Le vrai problème de Beyond reste son incapacité à impliquer le public dans son histoire. Que ce soit dans les phases de jeu, dans la contemplation passive ou aux moments censés être émouvants, il est difficile de se sentir concerné par ce qui arrive. Les actions à réaliser sont inintéressantes, dénuées de véritable enjeu et se résument à cliquer sur un bouton au bon moment. Pire, parfois il est parfaitement possible de poser sa manette par terre et de laisser le jeu avancer tout seul. Ces moments presque gênants où l’on découvre que tout est sur des rails nous rappellent que la liberté de jeu présentée dans Beyond : Two Souls n’est qu’illusoire. À aucun moment, il n’est possible d’aller au-delà des limites mises en place par le réalisateur, des deus ex-machina se chargeant automatiquement de replacer le joueur sur le chemin imposé.

Le calvaire

Beyond : Two Souls se subit donc plus qu’il ne se vit. La narration et les partis pris de David Cage prennent le dessus et le joueur se retrouve passif face à sa console. Le manque d’implication émotionnel général est renforcé par la quasi-absence de “game over”. Quoi qu’il arrive, Beyond : Two Souls continuera d’avancer, seul. Il faut attendre les derniers chapitres pour découvrir (enfin !) un semblant de liberté et surtout opérer des choix cruciaux qui influent sur le dénouement. Bien tard…, après 8 heures de frustration. Sur une aventure qui se boucle en 10-12 heures, cela fait beaucoup de remplissage pour peu d’émotion à l’arrivée.

Et si c'était un film ?

Autant aller au bout des choses, oublions qu'il s'agit d'un jeu, disons-nous que nous sommes face à un très long film... Même avec ce postulat, Beyond est mauvais. La forme est effectivement magnifique, la réalisation efficace, mais le fond, lui, est digne d'un téléfilm de luxe, parsemé de moments qui auraient toute leur place dans un mauvais nanar. Décidément, à vouloir ménager la chèvre et le chou Beyond ne fait rien de bien.

Verdict

Œuvre bâtarde, incapable de choisir sa voie, Beyond : Two Souls est un échec vidéo ludique. Alors que Heavy Rain parvenait à faire illusion faute de véritable concurrence, le nouveau jeu de David Cage n’arrive jamais à égaler les meilleures expériences du genre. À vouloir se faire plus gros que le bœuf, Beyond : Two Souls explose dans la médiocrité absolue, et ce n’est pas le dernier tiers du jeu (plus intéressant que le reste) qui parviendra à sauver cet ensemble du naufrage.

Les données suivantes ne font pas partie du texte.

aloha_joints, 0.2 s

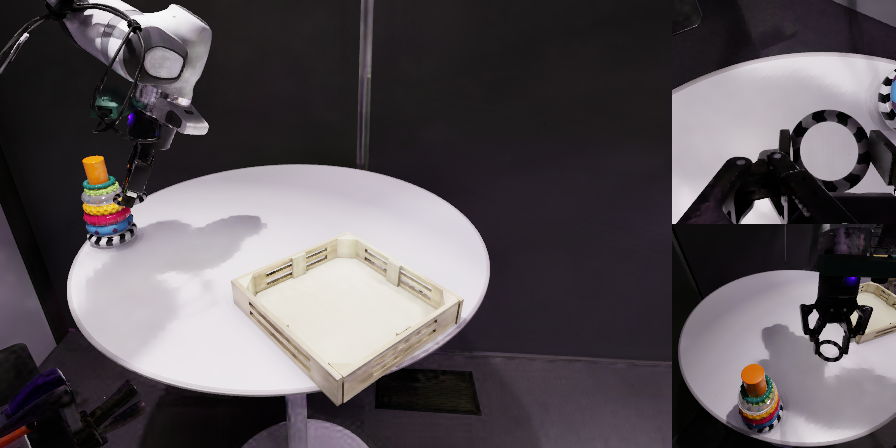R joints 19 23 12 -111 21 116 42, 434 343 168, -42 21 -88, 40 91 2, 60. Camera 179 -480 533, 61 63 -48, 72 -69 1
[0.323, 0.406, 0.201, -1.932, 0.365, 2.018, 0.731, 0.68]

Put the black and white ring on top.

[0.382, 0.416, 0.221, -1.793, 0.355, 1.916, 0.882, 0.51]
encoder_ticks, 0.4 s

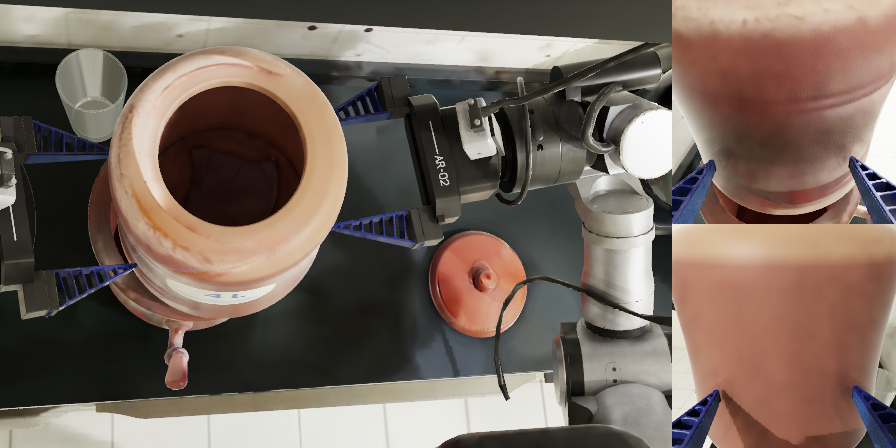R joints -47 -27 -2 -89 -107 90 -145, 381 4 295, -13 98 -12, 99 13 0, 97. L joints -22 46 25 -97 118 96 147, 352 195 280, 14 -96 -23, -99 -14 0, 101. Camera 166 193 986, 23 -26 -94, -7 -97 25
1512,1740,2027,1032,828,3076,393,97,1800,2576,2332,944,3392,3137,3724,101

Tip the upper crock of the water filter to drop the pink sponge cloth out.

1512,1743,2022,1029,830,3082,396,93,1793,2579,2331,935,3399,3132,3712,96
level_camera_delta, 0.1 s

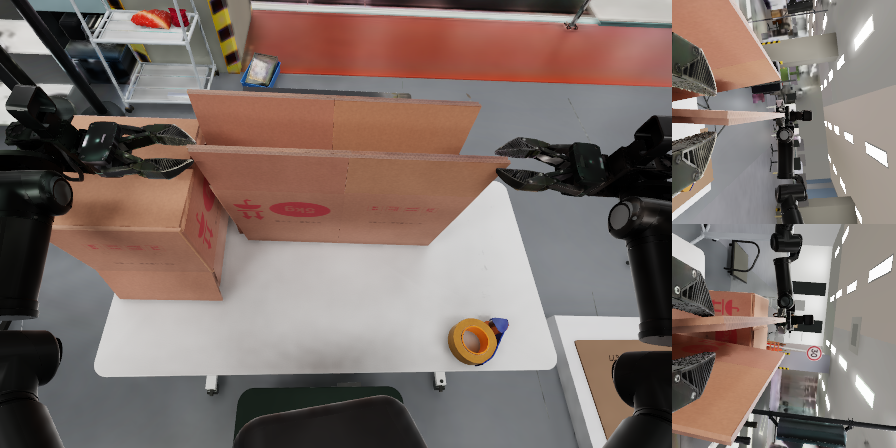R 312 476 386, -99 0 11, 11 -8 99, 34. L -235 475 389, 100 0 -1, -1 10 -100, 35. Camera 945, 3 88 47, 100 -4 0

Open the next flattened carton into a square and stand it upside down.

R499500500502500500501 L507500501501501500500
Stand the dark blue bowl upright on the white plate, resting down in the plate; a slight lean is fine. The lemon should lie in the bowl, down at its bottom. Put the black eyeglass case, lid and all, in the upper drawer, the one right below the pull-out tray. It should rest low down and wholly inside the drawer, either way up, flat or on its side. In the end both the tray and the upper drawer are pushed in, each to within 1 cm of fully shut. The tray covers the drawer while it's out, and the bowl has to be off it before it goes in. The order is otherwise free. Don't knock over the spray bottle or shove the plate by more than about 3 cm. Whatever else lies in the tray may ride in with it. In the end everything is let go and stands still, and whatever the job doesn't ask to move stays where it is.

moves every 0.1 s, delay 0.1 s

Si vous cherchez une expérience vraiment émouvante qui prend aux tripes pour ne jamais vous lâcher pendant de longues semaines, mieux vaut vous diriger vers Last of Us, The Walking Dead de Telltale ou encore Journey. Autant de jeux qui étonnent par leur humilité, la recherche de l’équilibre entre narration et gameplay sans forcément prendre des allures de film interactif raté.

À côté, Beyond : Two Souls ressemble surtout à de l’onanisme intellectuel de la part d’un auteur qui se ment à lui-même. David Cage n’aime pas le jeu vidéo mais bien le cinéma et l'auteur sacrifie toute la moelle de l’interactivité sur l’autel de son histoire. Au final, Beyond pèche à quasiment tous les niveaux et s'impose comme une très belle coquille cruellement vide.

Beyond : Two Souls sur PlayStation 3, 69 euros.